Sunday, January 20, 2013

sweet



Then there are the ends of poems, which are in Trakl's works the ends of all juxtapositions except the one between black print and white page, and in a sonnet they are suddenly two lines rhyming in succession where before the rhyming lines were separated by other rhyming lines but now these two rhymes are like a pair of feet stamping, one, two, like a pair of ritual taps or raps or when a staff is knocked on the floor or a bell rung: the impact is percussive, a pair of thrusts and a contact -- rhymes being contacts I think, one set of letters intimately headbutting another, and not behaving as letters do in a word when they are clumped together and given a meaning that has nothing to do with their personalities; a t is forced to participate in the word feather without its consent when feather is out of character for a t, the t saying T! and the feather saying fuh fuh fuh thhh.

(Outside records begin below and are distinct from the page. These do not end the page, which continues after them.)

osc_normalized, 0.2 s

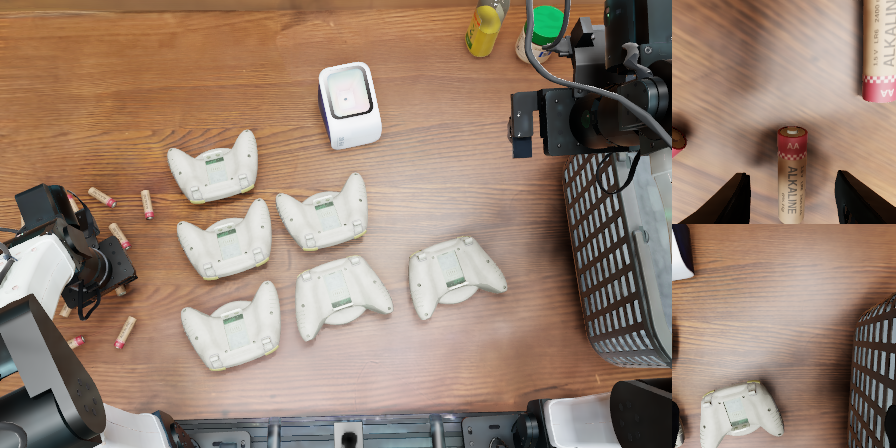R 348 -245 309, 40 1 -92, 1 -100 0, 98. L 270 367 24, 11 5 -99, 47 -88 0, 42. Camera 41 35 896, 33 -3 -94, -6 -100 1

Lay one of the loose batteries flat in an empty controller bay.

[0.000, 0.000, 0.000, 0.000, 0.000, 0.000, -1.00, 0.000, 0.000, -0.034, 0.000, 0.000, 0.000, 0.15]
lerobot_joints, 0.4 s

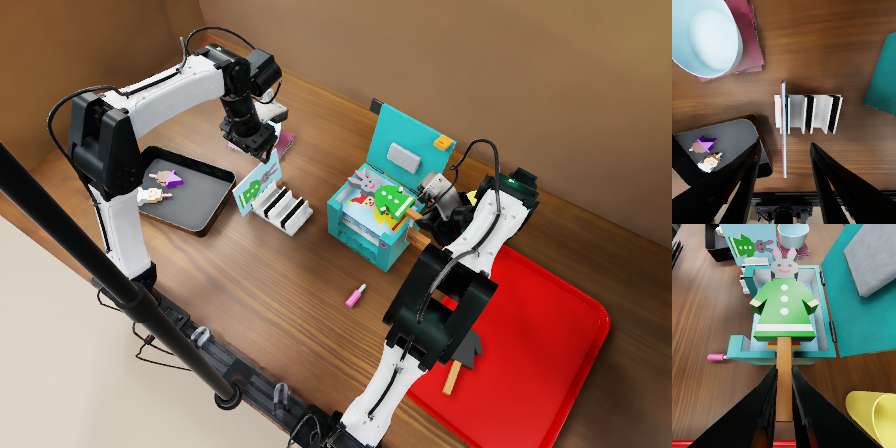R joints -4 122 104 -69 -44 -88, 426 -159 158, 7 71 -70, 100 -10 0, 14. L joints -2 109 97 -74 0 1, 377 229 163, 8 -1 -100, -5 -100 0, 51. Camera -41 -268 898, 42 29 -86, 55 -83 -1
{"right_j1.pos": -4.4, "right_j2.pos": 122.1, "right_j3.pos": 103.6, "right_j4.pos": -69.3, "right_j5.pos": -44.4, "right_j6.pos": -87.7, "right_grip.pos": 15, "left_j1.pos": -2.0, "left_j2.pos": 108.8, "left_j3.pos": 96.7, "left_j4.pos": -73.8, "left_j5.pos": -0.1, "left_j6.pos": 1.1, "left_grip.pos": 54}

But rhyme or alliteration pays attention respectfully to the natures and personalities of letters as those personalities are expressed by the softness or hardness of their shapes and the sound they make as individuals; it pays a different kind of attention to them and makes them meet others who might be their friends: they go on this blind date to see if they feel natural together in this meeting and encounter that is expected, and not a juxtaposition as Trakl juxtaposes, with the nonexpectedness of the two words being the important thing there, and drawing attention to the words, sweet and corpse, or bleak and crystal, being surprising and jarring, but the partner in a rhyme is expected like the Messiah and arrives serenely, it is the second knock, it is the second shoe, it is received with joy and relief, it is satisfaction in miniature, it is the expected coming; it is the end of a world that began with its partner, oh world, oh bubble, oh implacable pop that carries on with your reverberating noises, in the mind, into the next period of existence, the future light-cone of prose opening from that concentric point onto the rest of the universe, the narrow impact coming on the next line, and new impacts in the future become possible as the cone widens, each letter or word blossoming into a fresh cone, the page sprouting trumpets, and the rings of influence spreading into tomorrow.